Toen blies ze de kaars uit en ze ging met Wim een trap verder naar boven.
Toen Wim in bed lag, kwam Marie beneden. In de huiskamer zat Cato. Ze naaide. Naast haar op tafel lagen kousen, een witte onderrok en een jurkje.
Marie nam een stoel. Ze staarde voor zich uit. Toen vroeg ze:
- Heb je mijn vingerhoed soms?
- Nee, zei Cato, maar hij is in de naaidoos. Wou je naaien?
| |
| |
- Ja, zei Marie, even dat jurkje van Bep.
- Dat zal ik wel doen, zei Cato.
- Nee, zei Marie, laat mij maar.
Ze zette zich neer en naaide. De kamer was hoog en smal. Helder straalde het licht. - Na een poos zei Marie:
- Leuk toch die Bep; ze houdt zoo ontzettend van juffrouw Vercruysse....
- Ja, zei Cato, ze vertelt telkens van haar.
- Vanavond nog, zei Marie. Ze wil nu volstrekt die chrysanthemum voor haar meênemen.
- Laat ze maar, zei Cato.
- Och ja, zei Marie, waarom niet?
Ze zwegen. De kamer lag ordelijk neêr. Langs de randen van 't buffet glom witjes het licht; lijntjes glansden over de piano. Drie eiken stoelen stonden leêg tegen den muur. - Het gaslicht suisde. Soms ruischte er een jurkje dat in den schoot werd verlegd. - Marie glimlachte. Haar handen lagen stil. Cato naaide door.
Het duurde lang eer Cato het eerste kousenpaar opnam.
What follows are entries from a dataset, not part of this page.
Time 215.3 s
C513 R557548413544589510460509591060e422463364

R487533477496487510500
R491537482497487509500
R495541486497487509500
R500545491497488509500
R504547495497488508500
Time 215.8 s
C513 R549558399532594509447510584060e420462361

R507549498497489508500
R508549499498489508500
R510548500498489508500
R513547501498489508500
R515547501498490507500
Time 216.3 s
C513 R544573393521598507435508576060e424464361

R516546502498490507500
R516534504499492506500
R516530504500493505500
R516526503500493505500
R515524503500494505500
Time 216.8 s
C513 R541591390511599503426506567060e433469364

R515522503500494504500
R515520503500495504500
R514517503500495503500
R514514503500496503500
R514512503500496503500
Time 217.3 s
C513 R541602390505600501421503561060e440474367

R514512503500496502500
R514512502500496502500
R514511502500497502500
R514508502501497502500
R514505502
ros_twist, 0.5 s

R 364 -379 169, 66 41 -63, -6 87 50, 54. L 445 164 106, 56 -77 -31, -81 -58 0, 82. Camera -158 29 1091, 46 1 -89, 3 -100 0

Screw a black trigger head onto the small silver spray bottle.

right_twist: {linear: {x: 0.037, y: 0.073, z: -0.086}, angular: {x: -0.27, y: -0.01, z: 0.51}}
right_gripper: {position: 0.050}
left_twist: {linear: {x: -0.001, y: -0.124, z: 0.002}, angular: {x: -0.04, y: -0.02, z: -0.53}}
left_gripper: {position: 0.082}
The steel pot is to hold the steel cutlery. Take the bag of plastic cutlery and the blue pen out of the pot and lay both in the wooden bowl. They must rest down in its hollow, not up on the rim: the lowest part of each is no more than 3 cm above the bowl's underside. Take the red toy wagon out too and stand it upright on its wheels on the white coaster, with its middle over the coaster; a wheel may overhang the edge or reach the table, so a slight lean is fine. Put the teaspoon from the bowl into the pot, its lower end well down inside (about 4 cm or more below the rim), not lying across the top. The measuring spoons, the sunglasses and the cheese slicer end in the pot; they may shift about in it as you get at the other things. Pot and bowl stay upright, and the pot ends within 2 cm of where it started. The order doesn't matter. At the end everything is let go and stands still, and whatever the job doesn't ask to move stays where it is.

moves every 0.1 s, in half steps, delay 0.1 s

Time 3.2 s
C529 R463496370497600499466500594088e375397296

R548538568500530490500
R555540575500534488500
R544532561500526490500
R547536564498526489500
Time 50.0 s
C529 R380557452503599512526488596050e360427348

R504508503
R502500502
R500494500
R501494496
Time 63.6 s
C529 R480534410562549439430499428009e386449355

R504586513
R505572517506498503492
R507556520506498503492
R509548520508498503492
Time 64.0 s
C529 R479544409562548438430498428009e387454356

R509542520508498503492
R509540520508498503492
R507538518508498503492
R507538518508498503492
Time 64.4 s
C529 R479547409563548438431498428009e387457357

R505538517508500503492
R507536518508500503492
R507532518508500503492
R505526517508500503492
Toen zei Marie:
- Zijn er veel stuk?
- Nee, zei Cato; en ook niet erg; ze zijn niet slijtsch; Bep nog het meeste.
- Bep is erg druk, zei Marie, naardat ze zoo'n vréeslijk zoet kind was.
- Ze is toch wel huiselijk ook, zei Cato.
Marie glimlachte weêr. Ze zat nu rechtop, de handen in den schoot, en keek zonder zien naar de naald van Cato, die telkens over de gladde maasbal gleed. Cato zat over heur werk gebogen. Het licht gleed langs heur scherpe profiel, zoodat één kant van heur gezicht beschaduwd bleef. De witte schoorsteenmantel achter haar glansde. Alles wat wit was glansde sterk: de portretten op den piano, de randen van de groote kopergravures, de witte onderrok op tafel. Het pluchen tafelkleed kleurde zacht. Niets bewoog. Slechts roerde in die roerloosheid de naaiende hand van Cato.
- Ze zijn ook zoo ijverig! zei nu Marie; altijd vlug bij d'r werk; ze hebben niets geen moeite om meê te komen. Hoorde je van juffrouw van der Rest? Ik ben maar blij, dat ze weggaat; bij iemand die zoo weinig orde houdt en dan zulke lange straffen geeft en zulke rare dingen zegt, komen ze tòch niet vooruit. Als ze maar iemand krijgen als juffrouw Vercruysse: om die kinderen te leeren hoef je zoo knap niet te zijn; als ze van je houden komt het overige vanzelf....
Ze nam haar werk weêr op, maar staarde er overheen. Toen naaide ze wat. Ze zwegen beiden.
Om halftien klopten de meiden en zeiden goeiennacht.
Om elf uur was alles donker.
| |
IV.
Visite.
- Daar zijn ze al! dacht Cato, toen in den gang de huisbel klonk. En Marie weêr niet klaar!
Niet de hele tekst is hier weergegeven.